The current rebate system creates an overall framework for significant prescription drug cost savings, as the CBO, CMS, Milliman and other analyses confirm. The claim that PBMs function as “middlemen” taking “kickbacks” from the pharmaceutical industry is a purposeful mischaracterization that belies their proven track record of negotiating lower prices – something Republican legislators have staunchly refused to allow in the huge Medicare and Medicaid systems.

Charging in the wrong direction

In targeting the current rebate system, President Trump is leading a charge in the wrong direction. The rebate system is not responsible for increased costs. Rather, it is a response to the high prices drug manufacturers set for their products. Presidential and legislative efforts should focus on bringing high drug prices into an affordable orbit, together with mandates to assure drug research and innovation continue.

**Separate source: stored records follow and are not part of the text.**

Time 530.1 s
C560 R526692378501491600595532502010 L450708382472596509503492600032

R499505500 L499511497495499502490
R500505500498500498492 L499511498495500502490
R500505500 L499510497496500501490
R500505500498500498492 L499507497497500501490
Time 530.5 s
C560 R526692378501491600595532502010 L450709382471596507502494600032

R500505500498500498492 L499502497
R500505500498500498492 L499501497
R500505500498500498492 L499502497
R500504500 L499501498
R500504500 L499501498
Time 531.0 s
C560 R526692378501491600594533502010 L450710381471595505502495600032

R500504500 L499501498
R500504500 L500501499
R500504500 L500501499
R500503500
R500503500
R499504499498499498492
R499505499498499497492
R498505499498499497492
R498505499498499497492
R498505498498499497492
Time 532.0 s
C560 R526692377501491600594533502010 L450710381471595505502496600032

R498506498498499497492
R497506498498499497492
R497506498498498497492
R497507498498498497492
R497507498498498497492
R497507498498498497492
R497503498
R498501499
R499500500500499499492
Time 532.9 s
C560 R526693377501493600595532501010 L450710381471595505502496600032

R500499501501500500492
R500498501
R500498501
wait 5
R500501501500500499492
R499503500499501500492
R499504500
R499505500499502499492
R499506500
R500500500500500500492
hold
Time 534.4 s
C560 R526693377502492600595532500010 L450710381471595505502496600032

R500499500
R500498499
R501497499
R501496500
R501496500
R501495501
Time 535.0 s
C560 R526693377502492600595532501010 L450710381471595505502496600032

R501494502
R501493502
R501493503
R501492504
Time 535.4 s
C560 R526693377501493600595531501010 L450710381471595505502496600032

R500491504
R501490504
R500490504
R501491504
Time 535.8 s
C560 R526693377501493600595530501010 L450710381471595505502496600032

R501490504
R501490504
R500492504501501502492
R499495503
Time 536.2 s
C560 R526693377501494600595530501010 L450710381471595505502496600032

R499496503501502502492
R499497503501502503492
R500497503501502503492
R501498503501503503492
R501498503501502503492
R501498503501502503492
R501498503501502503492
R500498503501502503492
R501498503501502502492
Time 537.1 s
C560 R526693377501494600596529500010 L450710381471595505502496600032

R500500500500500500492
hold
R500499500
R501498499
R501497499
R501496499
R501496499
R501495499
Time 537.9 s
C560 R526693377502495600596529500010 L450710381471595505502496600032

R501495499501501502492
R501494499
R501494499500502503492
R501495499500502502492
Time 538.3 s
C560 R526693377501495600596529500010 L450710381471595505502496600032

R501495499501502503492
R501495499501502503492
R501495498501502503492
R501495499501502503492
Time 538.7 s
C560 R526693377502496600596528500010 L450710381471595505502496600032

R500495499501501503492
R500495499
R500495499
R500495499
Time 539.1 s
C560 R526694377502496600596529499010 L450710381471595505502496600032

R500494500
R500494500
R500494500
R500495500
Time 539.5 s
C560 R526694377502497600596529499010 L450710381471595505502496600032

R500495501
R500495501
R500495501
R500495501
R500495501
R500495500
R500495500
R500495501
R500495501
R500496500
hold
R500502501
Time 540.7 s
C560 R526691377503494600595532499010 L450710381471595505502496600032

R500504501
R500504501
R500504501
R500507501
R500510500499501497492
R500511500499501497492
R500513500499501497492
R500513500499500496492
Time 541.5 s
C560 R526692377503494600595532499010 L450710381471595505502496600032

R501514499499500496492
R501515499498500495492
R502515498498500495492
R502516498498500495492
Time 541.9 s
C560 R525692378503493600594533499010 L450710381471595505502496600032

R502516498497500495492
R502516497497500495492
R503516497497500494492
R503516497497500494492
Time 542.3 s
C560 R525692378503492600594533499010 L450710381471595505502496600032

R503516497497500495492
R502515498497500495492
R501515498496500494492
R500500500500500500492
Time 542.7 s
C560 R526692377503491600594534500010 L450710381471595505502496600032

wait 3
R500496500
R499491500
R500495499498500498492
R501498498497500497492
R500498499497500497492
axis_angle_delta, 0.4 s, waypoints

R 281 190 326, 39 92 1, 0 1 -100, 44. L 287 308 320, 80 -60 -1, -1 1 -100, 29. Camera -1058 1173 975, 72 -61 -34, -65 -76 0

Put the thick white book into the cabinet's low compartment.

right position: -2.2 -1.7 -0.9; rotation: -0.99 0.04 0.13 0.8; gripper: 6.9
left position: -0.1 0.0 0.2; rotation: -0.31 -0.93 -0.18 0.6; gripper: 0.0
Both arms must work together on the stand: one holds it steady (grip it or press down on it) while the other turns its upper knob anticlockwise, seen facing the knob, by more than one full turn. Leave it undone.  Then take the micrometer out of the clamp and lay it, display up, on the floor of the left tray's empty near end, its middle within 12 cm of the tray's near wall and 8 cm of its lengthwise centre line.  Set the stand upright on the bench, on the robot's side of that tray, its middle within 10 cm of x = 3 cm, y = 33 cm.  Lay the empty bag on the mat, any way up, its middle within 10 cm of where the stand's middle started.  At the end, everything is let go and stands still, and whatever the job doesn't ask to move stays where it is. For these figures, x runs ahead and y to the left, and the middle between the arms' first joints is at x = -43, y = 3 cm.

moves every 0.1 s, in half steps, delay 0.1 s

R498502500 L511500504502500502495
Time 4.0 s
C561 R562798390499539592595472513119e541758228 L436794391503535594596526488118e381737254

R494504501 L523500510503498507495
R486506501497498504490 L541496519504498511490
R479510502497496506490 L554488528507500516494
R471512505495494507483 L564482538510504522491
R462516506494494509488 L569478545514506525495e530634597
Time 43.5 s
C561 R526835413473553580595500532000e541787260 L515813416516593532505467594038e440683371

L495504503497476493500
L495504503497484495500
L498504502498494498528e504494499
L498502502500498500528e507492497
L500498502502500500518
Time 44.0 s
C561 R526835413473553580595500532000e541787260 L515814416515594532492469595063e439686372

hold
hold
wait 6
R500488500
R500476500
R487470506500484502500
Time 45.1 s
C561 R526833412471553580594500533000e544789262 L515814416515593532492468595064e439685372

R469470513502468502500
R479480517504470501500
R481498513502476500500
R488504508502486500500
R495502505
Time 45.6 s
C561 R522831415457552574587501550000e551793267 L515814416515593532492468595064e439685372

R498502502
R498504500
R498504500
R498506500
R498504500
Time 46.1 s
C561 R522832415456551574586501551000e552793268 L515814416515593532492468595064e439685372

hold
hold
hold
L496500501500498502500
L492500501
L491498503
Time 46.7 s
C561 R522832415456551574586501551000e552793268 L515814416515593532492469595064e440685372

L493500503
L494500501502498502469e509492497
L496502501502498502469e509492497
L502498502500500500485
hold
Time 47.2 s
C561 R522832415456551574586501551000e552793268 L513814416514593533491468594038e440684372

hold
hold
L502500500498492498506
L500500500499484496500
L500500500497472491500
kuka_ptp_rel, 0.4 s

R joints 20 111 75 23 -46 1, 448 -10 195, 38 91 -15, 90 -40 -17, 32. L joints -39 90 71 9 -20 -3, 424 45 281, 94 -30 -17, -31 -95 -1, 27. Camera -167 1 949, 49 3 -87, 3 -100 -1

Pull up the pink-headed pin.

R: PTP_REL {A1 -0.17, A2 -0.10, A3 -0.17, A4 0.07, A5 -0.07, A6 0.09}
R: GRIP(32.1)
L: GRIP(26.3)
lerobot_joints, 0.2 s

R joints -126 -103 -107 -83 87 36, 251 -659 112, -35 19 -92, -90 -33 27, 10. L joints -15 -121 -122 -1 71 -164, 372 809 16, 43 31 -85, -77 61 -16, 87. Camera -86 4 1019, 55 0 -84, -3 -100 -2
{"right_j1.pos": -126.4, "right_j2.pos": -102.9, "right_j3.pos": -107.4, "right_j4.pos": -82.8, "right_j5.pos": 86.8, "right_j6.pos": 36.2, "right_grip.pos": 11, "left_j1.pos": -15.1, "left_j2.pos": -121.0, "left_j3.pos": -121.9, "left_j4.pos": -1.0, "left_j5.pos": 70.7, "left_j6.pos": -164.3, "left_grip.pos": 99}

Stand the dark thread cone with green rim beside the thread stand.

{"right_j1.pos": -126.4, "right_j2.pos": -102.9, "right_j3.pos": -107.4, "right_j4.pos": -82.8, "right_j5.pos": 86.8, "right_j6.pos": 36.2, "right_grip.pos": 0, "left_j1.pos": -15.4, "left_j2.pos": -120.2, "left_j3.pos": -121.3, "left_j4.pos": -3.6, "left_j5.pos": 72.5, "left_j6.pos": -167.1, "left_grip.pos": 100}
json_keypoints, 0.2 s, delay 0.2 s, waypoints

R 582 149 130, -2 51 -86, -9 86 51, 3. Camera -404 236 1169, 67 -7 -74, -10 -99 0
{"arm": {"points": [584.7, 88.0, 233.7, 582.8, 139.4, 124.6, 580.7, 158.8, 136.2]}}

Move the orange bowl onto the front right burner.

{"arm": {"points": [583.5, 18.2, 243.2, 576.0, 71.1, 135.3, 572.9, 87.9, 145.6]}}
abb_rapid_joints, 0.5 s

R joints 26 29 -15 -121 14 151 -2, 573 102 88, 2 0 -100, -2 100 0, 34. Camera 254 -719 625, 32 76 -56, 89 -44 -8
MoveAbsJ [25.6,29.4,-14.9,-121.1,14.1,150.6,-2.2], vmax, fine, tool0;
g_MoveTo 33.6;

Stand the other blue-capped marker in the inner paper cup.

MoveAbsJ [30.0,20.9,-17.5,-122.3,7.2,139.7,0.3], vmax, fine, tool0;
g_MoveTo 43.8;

The Executive Order on rebate reform is only one of four orders related to prescription drug costs signed by the President. Trump praised all four orders as achieving “tremendous prescription drug price reductions.” While this article only discusses the rebate reform order, analysis on the others reveal similar cracks in the grandiose picture painted by the President. The other orders include importing certain drugs from Canada; insulin and Epipen access for low-income individuals (which in large part is already in place); and a fourth order that would tie a limited class of Medicare Part B drug prices to the lowest found in other medically advanced countries.

This final order was not formally released in order to give the pharmaceutical industry time to come up with its own alternative. Trump blames other countries for negotiating better drug prices, saying this unfairly saddles the U.S. with drug research and development costs. However, industry investments in research and development are dwarfed by their marketing budgets, a fact that changes the U.S. health care landscape and the President chooses to ignore.